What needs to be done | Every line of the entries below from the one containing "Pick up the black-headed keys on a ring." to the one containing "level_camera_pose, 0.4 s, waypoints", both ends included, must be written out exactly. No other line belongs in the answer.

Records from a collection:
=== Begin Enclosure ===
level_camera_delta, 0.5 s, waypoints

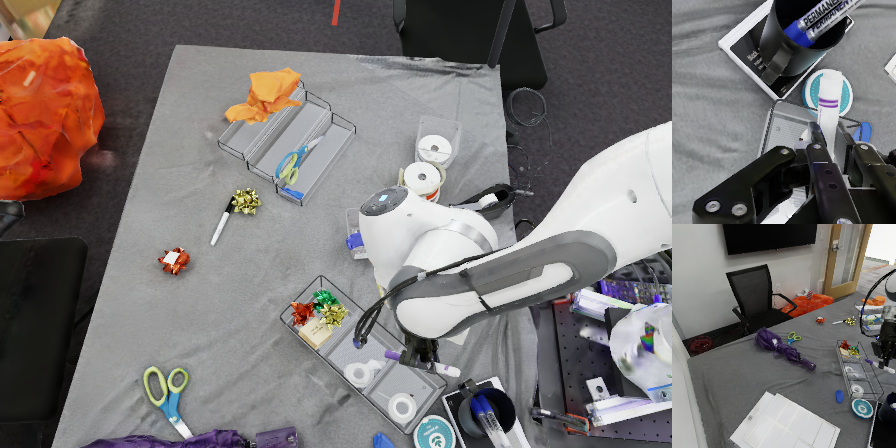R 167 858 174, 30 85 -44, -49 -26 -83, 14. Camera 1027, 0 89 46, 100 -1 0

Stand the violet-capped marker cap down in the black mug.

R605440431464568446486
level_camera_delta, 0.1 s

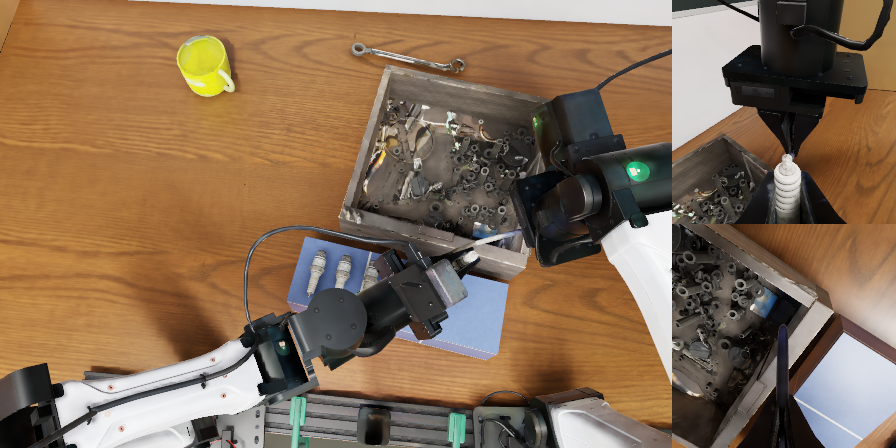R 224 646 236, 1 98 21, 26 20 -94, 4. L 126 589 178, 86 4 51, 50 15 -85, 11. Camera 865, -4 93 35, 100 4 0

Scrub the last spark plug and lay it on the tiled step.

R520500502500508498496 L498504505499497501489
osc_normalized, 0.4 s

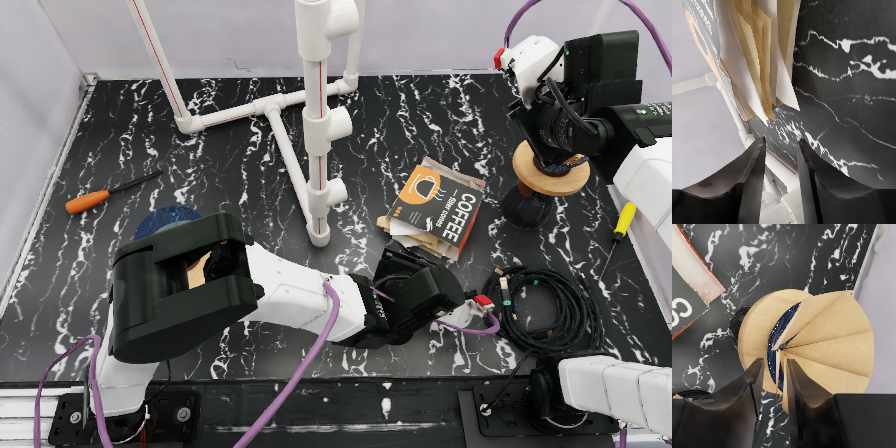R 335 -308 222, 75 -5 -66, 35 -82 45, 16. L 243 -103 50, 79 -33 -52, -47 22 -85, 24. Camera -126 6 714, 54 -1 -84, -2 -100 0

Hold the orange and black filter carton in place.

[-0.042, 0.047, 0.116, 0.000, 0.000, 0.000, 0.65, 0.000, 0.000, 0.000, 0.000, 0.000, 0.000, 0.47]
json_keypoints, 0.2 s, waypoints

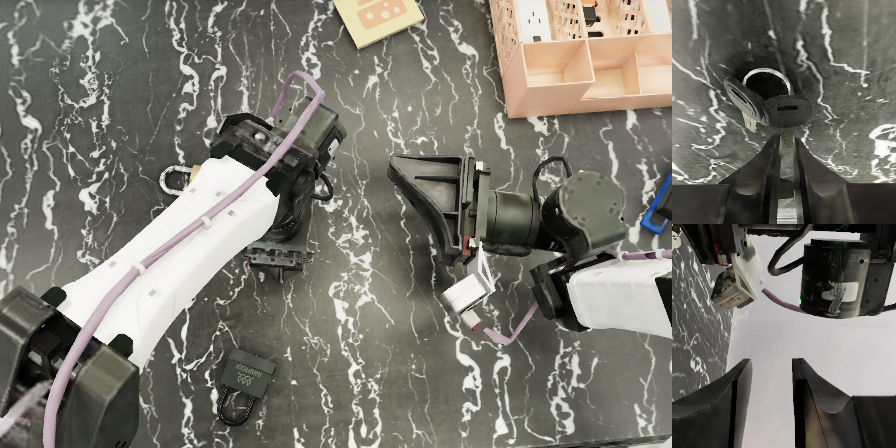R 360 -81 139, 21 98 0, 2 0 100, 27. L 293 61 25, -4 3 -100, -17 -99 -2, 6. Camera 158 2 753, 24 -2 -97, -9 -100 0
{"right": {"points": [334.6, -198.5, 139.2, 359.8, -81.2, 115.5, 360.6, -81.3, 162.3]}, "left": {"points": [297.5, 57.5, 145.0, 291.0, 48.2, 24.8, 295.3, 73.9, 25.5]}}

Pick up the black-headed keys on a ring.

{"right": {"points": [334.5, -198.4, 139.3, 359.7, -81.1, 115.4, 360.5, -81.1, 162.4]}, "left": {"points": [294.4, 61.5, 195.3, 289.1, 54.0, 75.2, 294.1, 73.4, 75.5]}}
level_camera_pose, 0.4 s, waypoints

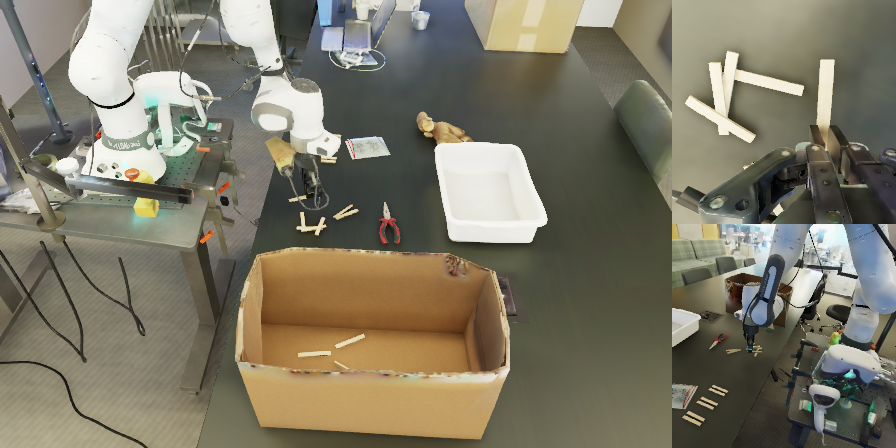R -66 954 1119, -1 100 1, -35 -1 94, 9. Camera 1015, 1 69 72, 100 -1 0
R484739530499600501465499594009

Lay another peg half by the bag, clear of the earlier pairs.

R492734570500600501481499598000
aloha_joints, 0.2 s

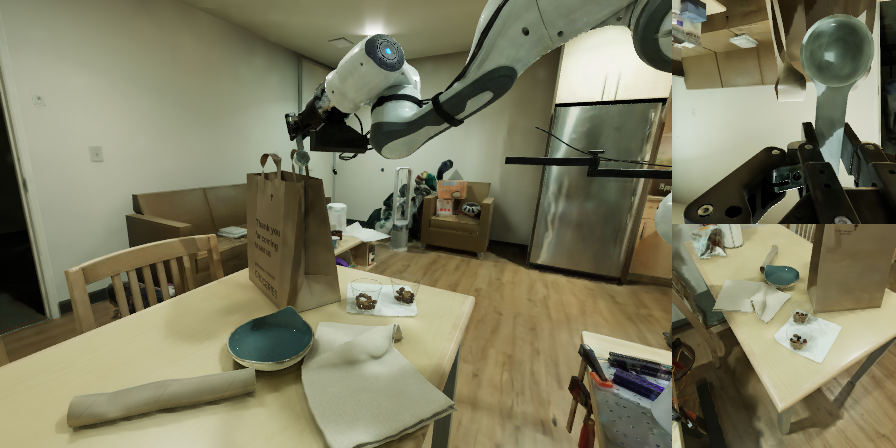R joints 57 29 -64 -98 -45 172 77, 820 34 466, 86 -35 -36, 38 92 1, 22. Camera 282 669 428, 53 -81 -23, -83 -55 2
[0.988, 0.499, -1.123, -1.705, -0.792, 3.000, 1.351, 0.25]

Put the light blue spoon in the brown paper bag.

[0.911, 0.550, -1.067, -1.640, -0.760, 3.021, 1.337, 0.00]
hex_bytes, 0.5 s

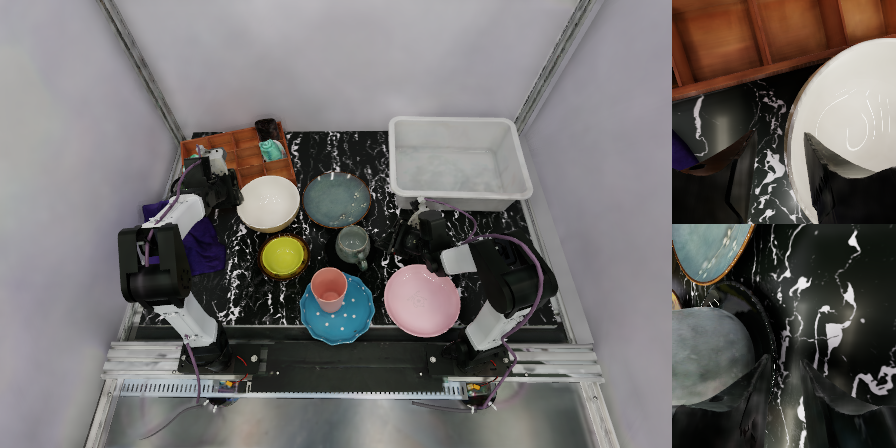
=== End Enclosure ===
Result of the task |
Pick up the black-headed keys on a ring.

{"right": {"points": [334.5, -198.4, 139.3, 359.7, -81.1, 115.4, 360.5, -81.1, 162.4]}, "left": {"points": [294.4, 61.5, 195.3, 289.1, 54.0, 75.2, 294.1, 73.4, 75.5]}}
level_camera_pose, 0.4 s, waypoints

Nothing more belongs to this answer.